しかしながら右記載を以つては原判決理由の説明のように被控訴人において梶井一雄が控訴人のために右定期貯金債権につき質権を設定することを具体的に承諾した趣旨の表示とは直に解し難いばかりでなく、原審における被控訴組合代表者伴道義の供述によれば、酒井勝美は被控訴組合または組合長等からこれ等に代り右質権設定を承諾する権限を与えられていなかつたことが認められるから梶井一雄に対し右質権設定承認書表示以上の代理権限を有するものとは解するをえない。従て右質権設定承認書によつては梶井一雄が被控訴人から右質権設定の承諾をえたものとは認めえないし、他にこの事実を認めしめるに足る証拠はない。また、控訴人は仮に、酒井勝美が被控訴組合または組合長等からこれ等に代り質権設定を承諾する権限を有していなかつたとするも、控訴人は前記質権設定承認書により、酒井勝美に権限ありと信ずる正当の事由を有していたと主張するが、前段説示により明かな如く右質権設定承認書の記載によつては具体的に控訴人のため質権の設定を承諾した趣旨の表示とは解し難きのみならず、本件定期貯金証書には、その裏面に「この貯金は、組合員の承認がなければ他人に譲渡又は質入することはできません」と印刷明記されており、この記載の趣旨については、原判決の理由において説示するように、被控訴組合のような庶民金融機関においては、預金は同時に借受金の担保となる場合が多く、従て、預金債務の譲渡、質入を承認するには見返りの貸金状況を調査する等の必要上、右承諾に関する事務を本店組合長の下に統一し、その名においてのみ承諾し代理名義による承諾を認めず、これをなすことがない旨を明にしたものであることが考えられるので、仮に、控訴人が前記質権設定書の記載丈によつて、被控訴組合から適法な承認があつたものと信じたとしても、かく信ずるにつき正当の事由があつたものとは認め難い。

次に控訴人は自ら被控訴人に対し右質権設定を通知し、同時に権限ある被控訴人の使用人からその承諾をえたと主張するを以て案ずるに、質権設定の通知は質権設定者から第三債務者に対しなさなければその対抗要件を満しえないことは原判決理由説明のとおりである。而して成立に争のない甲第五号証、前示控訴人本人の供述(一部)によれば、控訴人が昭和二十九年七月中被控訴組合本店において高田馬場支店業務の処理担当者青木敏に対し前示質権設定の承認を求めたことを認めうるけれども、その際青木敏において右質権設定を承認し、その設定の有効であることを確認したことは、これに符合する右控訴人本人の供述は、前示被控訴組合代表者伴道義の供述と対比し措信し難く、他にこの事実を認めるに足る証拠はない。却て右伴道義の供述によれば、右承認を拒絶したことが認められる。従て青木敏の右に関する権限につき判断を加えるまでもなく控訴人は右質権設定につき被控訴人の承認をうるに至らなかつたものと認めざるをえない。

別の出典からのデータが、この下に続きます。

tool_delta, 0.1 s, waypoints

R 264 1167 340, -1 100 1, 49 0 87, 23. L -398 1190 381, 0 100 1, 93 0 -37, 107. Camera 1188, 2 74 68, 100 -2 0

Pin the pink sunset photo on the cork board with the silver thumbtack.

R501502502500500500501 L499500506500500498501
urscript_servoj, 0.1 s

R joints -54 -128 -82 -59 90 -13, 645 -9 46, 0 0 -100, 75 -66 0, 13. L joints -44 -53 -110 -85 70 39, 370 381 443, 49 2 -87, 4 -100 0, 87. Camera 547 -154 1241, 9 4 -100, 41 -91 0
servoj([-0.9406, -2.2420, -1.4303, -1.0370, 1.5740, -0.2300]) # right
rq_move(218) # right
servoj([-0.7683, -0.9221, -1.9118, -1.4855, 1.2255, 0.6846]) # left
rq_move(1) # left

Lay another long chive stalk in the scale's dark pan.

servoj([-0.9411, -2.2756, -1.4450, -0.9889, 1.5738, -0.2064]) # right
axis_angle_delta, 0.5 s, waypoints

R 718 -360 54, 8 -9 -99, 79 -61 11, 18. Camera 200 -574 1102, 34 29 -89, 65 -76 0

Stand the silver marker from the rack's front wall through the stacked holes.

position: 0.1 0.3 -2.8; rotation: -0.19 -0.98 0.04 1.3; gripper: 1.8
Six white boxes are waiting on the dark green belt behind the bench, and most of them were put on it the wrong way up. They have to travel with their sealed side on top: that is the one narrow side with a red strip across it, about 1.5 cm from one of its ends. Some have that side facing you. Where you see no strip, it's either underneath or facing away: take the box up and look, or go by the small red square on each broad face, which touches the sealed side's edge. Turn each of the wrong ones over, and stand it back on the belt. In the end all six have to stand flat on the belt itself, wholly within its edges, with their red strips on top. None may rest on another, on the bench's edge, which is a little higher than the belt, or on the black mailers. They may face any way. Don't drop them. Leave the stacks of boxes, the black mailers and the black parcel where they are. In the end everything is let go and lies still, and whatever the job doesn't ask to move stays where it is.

以上の事実によれば、控訴人は右質権につき被控訴人に対抗しうる要件を欠きこれを主張するをえないことが明であるから、被控訴人に対する右質権にもとずく控訴人の請求は理由がない。

よつて控訴人の損害賠償の請求につき案ずるに、酒井勝美が被控訴組合支店長名義を以て質権設定承認書を発行したこと、青木敏が右支店業務処理担当者であつたことは前示認定のとおりであつて、酒井勝美が昭和二十九年六月頃被控訴組合の理事であつたことは成立に争のない甲第十一号証により明である。しかるに青木敏が控訴人の前示質権設定承認の申出を拒絶したことは上記認定のとおりであるが、仮に控訴人が右質権設定承認書により梶井一雄の前示定期貯金債権につき有効に質権が設定せられたものと信じ、その結果安藤元雄に石炭を売却したとしても、右売買代金につきその回収が不能となり、控訴人においてその請求金額に相当する損害を被つたことについては控訴人提出、援用の証拠によつてはこれを認めえないし、他にこれを認めしめるに足る証拠はない。従つて、右損害を被つたことを前提とする、控訴人の賠償請求もまた理由がない。しからば控訴人の本訴請求は失当として排斥を免れないからこれと同趣旨の原判決は相当であつて本件控訴は理由がない。

よつて民事訴訟法第三百八十四条、第八十九条、第九十五条を適用し主文のとおり判決をする。